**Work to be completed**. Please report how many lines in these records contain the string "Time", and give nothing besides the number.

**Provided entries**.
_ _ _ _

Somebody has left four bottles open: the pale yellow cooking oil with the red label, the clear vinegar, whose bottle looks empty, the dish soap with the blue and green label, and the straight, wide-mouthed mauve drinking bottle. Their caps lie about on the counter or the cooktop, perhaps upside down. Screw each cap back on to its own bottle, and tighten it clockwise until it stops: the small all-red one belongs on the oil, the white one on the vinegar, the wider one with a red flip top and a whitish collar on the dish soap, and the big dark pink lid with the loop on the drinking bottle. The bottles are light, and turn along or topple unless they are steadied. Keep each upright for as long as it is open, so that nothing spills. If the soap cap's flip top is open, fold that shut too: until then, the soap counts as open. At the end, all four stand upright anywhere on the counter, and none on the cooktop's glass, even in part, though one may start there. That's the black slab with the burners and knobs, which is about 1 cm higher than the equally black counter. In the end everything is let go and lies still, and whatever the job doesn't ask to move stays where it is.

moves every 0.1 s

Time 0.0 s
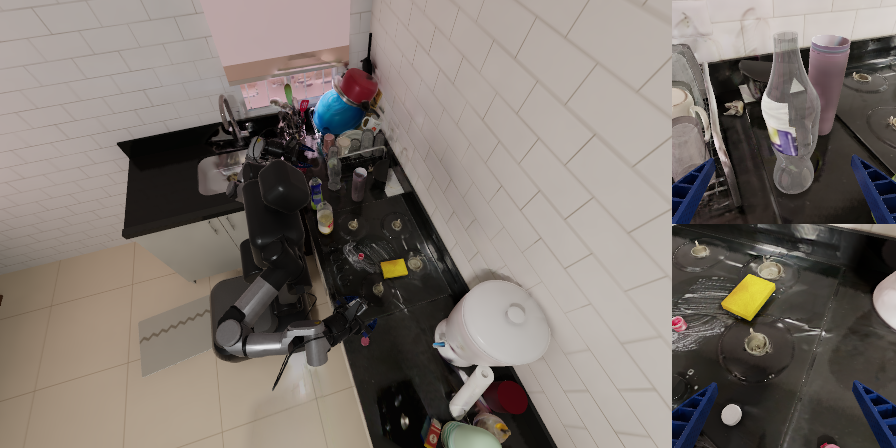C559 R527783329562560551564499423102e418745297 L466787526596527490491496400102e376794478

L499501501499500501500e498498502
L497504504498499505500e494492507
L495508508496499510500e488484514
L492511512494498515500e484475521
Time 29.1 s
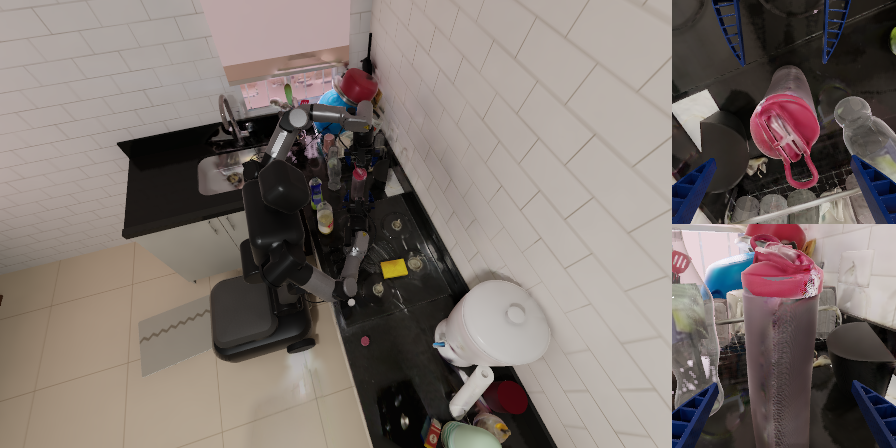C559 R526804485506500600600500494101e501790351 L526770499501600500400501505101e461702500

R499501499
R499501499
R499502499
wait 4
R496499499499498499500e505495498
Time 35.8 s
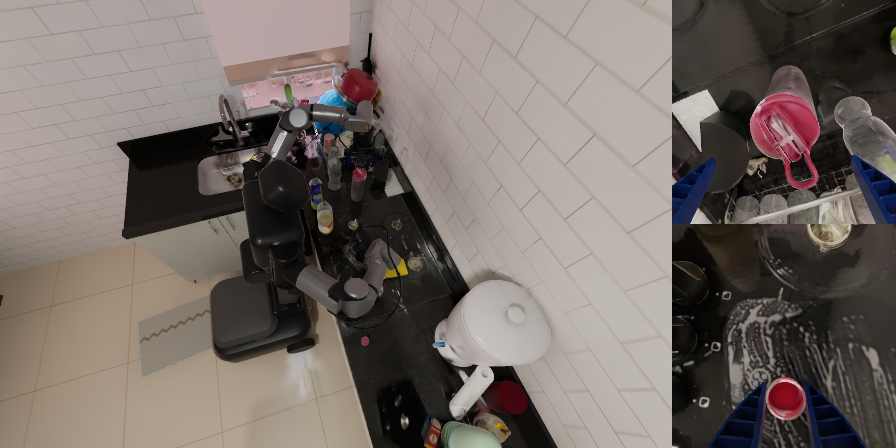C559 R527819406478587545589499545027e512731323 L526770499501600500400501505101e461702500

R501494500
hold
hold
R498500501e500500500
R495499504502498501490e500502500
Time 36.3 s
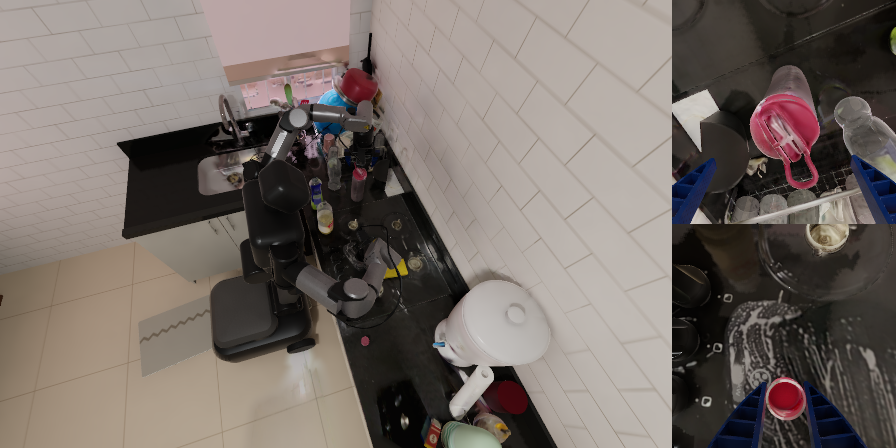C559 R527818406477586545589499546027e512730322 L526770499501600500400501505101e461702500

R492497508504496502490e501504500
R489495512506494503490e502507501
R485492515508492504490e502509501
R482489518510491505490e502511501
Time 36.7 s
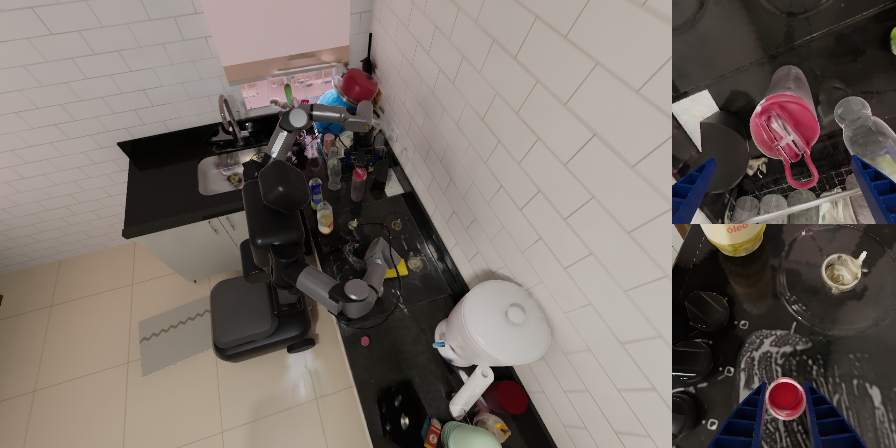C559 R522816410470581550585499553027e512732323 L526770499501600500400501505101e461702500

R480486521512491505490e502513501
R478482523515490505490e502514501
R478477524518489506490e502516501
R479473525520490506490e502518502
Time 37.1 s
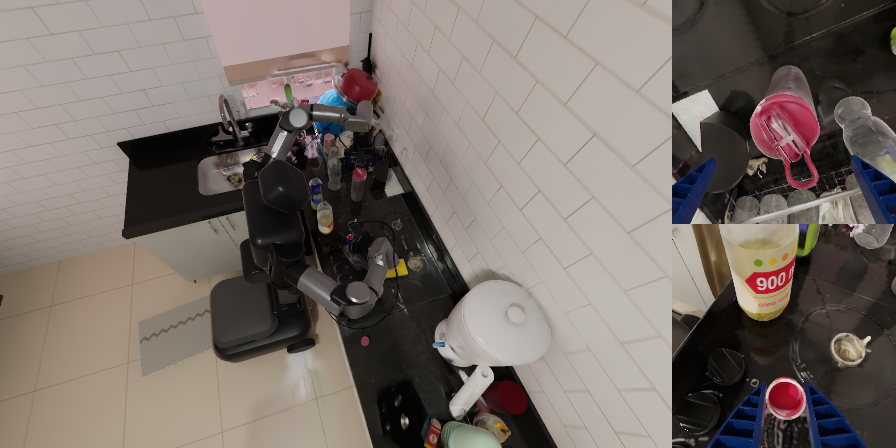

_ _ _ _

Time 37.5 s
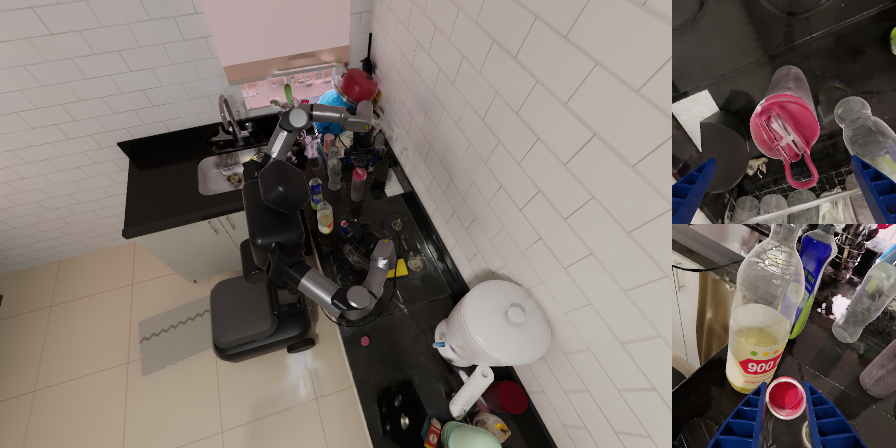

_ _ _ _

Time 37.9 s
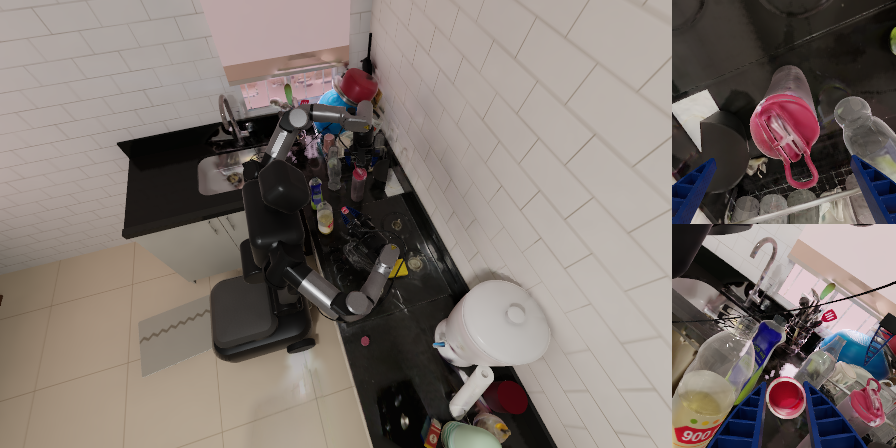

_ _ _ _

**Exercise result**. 8